- Excellent quality
- With this blade knife you're always just a snap away from a sharp point
- Blades are retractable for safety, and snap off easily when a fresh point is desired
- Easy to use and carry
- It is very convenient to use and easy to handle
- It is really a good choice for office
- As the durable and practical cutter, this circular cutter blade is perfectly customized for you to cut paper
- The simple appearance but high performance of this circular cutter blade is the stunning part
- With simple and practical design, this paper cutter blade is very convenient to use and easy to handle
- And made of high quality material, this rotary cutter blade is durable for a long time use in daily life
- This circular cutter blade is retractable for safety and snap off easily when a fresh point is desired
How to Sharpen a Paper Cutter Blade?
Paper cutters are used in offices and home craft rooms. These leverage powered devices allow you to make smooth, precision cuts to shape all sizes and weights of paper. A sharp blade is essential for your paper cutter to work properly. Sharpening the blade on your guillotine style paper cutter will take some time, the proper equipment, a bit of know how and a lot of practice. Once the technique is mastered, your paper cutter will be as sharp as a razor and cutting uniform edges.
- Close the paper cutter's bladed swing arm. Hold the handle of the swing arm firmly in the down position with one hand while you remove the retaining bolt from the hinge side of the arm with your adjustable wrench. Grasp the frame of the arm and pull the swing arm free of the main body of the cutter. Be careful of the blade when handling the swing arm.
- Flip the swing arm so that the blade is facing upward and the beveled side of the blade is facing you. Slide the frame down into the bench mounted vise and close the vise so that its jaws grip the frame of the arm without obstructing the blade.
- Stand so that you are facing the end of the swing arm. Turn on your rotary tool's "Power" switch and bring it to full speed. Hold the tool at a 22-degree angle to the blade. Touch the spinning bit against the far end of the beveled side of the blade and pull it towards you while you maintain the same pressure and angle. Repeat this stroke until the edge of the blade is smooth and sharp.

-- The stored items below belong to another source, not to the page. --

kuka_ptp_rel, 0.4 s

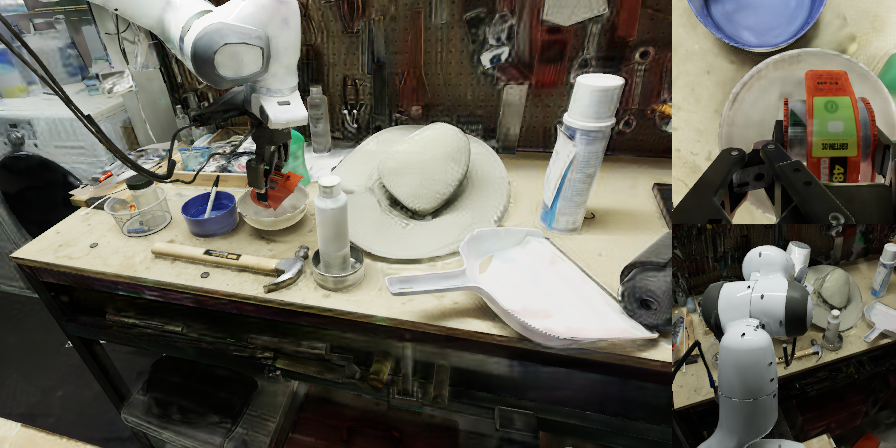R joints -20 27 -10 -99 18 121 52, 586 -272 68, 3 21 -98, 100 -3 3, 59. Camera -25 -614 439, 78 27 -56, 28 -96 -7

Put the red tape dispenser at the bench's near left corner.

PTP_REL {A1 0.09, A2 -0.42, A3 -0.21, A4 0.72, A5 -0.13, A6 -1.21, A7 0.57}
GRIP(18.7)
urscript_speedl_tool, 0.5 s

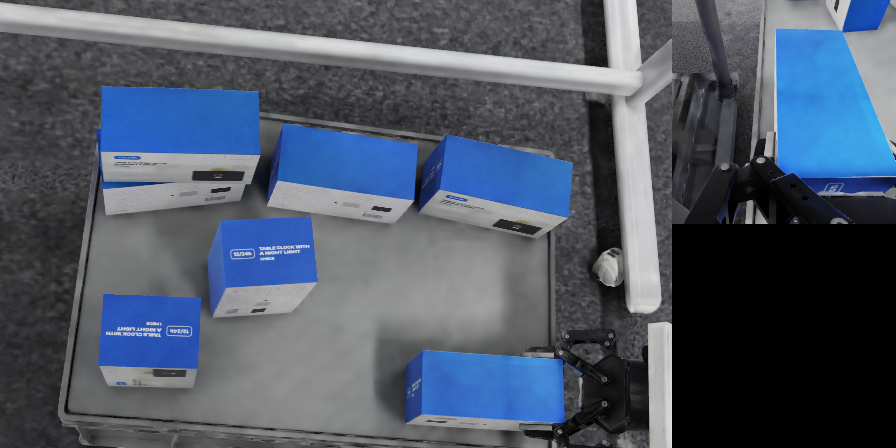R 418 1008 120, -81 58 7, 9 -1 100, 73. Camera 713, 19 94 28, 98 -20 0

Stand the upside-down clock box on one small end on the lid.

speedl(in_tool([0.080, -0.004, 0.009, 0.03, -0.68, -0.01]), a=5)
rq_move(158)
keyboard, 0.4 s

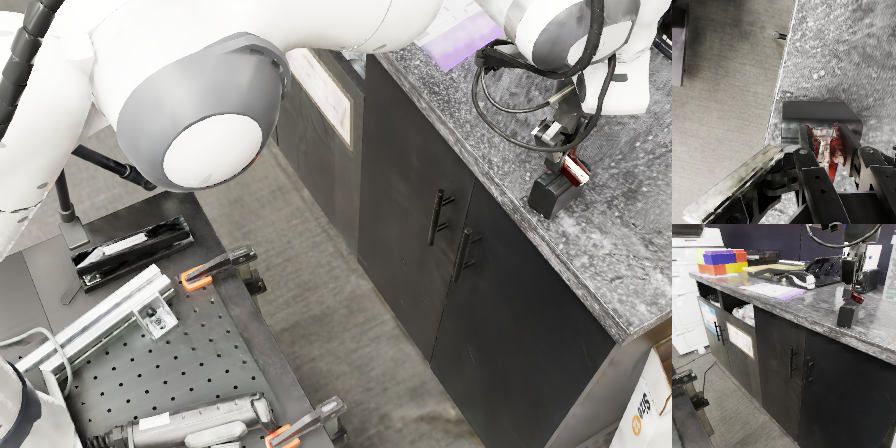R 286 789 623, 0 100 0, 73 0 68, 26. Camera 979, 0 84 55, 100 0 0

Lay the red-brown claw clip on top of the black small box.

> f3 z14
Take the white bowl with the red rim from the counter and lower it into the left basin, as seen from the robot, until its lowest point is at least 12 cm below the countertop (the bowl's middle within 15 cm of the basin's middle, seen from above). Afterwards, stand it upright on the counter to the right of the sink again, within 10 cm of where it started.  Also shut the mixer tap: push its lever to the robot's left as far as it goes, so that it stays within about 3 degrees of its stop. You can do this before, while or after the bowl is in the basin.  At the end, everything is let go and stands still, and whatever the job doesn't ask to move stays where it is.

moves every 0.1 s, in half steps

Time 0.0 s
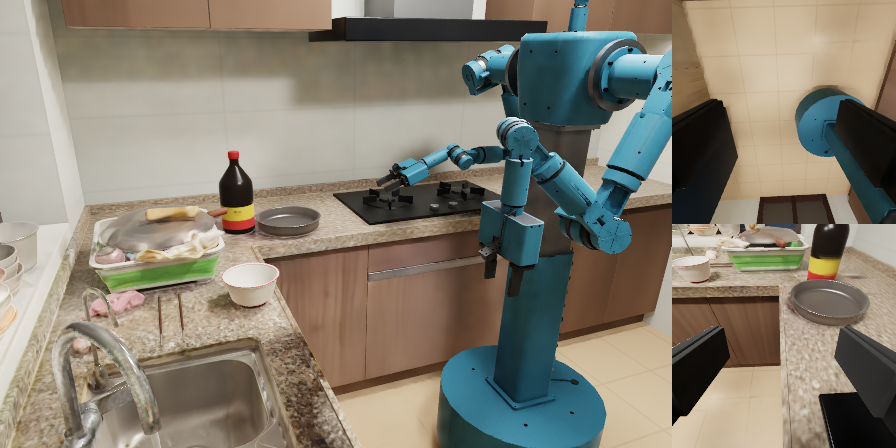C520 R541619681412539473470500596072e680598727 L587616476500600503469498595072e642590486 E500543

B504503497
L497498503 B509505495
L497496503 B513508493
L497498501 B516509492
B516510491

- Wipe the blade clean with a dry rag to get rid of any debris from sharpening. Pour a tablespoon of vegetable oil onto a rag and wipe the blade to protect the metal from rust. Set the blade into place on the main body of the cutter. Slide the retaining bolt through the arm and into the cutter. Twist the bolt as tight as possible by hand. Snug the retaining bolt with your adjustable wrench. Lift the swing arm, insert a piece of paper into the cutter and press the swing arm down to test out your blade.
Tips & Warnings
- There are many varieties and styles of paper cutters. The guillotine style cutter is detailed here, but the blade sharpening process on any cutter is much the same. Remove the blade, clamp it down and sharpen it with your rotary tool at a 22 degree angle. See your manufacturer's recommendations for specific removal instructions.

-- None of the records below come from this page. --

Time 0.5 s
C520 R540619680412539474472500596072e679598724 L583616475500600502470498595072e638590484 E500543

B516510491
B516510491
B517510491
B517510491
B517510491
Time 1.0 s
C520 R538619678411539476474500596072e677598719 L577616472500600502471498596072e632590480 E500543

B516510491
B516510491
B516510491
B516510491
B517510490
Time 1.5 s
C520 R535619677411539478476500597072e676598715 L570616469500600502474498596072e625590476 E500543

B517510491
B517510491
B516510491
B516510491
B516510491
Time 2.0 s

- Many rotary cutter devices are self-sharpening and other types of cutters have fixed blades and cannot be disassembled. These cutters cannot be sharpened. Again, refer to your manufacturer's recommendations for specific guidelines concerning your paper cutter.
- Always wear gloves and use caution when working with a blade.

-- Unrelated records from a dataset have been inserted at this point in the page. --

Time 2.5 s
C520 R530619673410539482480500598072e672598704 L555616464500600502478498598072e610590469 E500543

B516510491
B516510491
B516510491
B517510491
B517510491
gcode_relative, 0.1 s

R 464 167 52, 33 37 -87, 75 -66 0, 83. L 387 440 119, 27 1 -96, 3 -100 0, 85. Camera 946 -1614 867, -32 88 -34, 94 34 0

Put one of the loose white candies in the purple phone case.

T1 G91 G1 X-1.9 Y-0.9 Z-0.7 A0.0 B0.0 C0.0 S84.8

- Safety glasses and a good pair of work gloves are a necessity when working with a rotary tool.
How to Sharpen a Rotary Cutter Blade?
If you have a large tool collection, there's a good chance that several of those tools use rotary blades, those flat round discs of metal with alternating beveled teeth all around. Circular saws, table saws, miter saws and others use essentially the same principle of spinning that blade forward through the wood. Like any blade, rotary blades get dull with use. If you're doing trimwork or other jobs that require precision cuts, you'll want to buy a new blade. But if you just need to sharpen a saw to finish some rip-out or rough cutting, take 10 minutes and do it yourself. (This plan isn't recommended for carbide blades, as the metal is likely to be harder than your file.)
- Remove the blade from your saw according to the instructions. Clamp the blade into the vise on your workbench.
- Put a crayon mark on any one of the teeth.
- Note which of the teeth have their beveled edges facing you as you look at the flat side of the blade and which are turned away from you. They will be alternating. Set the tip of your file against one of the teeth in which the bevel is facing you, at or near the crayon mark. Stroke the file along the bevel, climbing toward the tip and back down. Give it three or four strokes.
- Skip a tooth and go to the next tooth on which the beveled side is facing you. Repeat the process. Continue around the saw, taking it out of the vise and rotating it as necessary to get to the bottom teeth. Continue until you come back to your crayon mark, so you know you've gone all the way around the blade.
- Flip the blade around in the vise so you're looking at the other flat side. Repeat the whole process, starting with marking a tooth with the crayon and again sharpening the teeth with the bevels facing you. Put your blade back on the saw.
Tips & Warnings
- Make sure your saw is unplugged when you remove or reinstall the blade.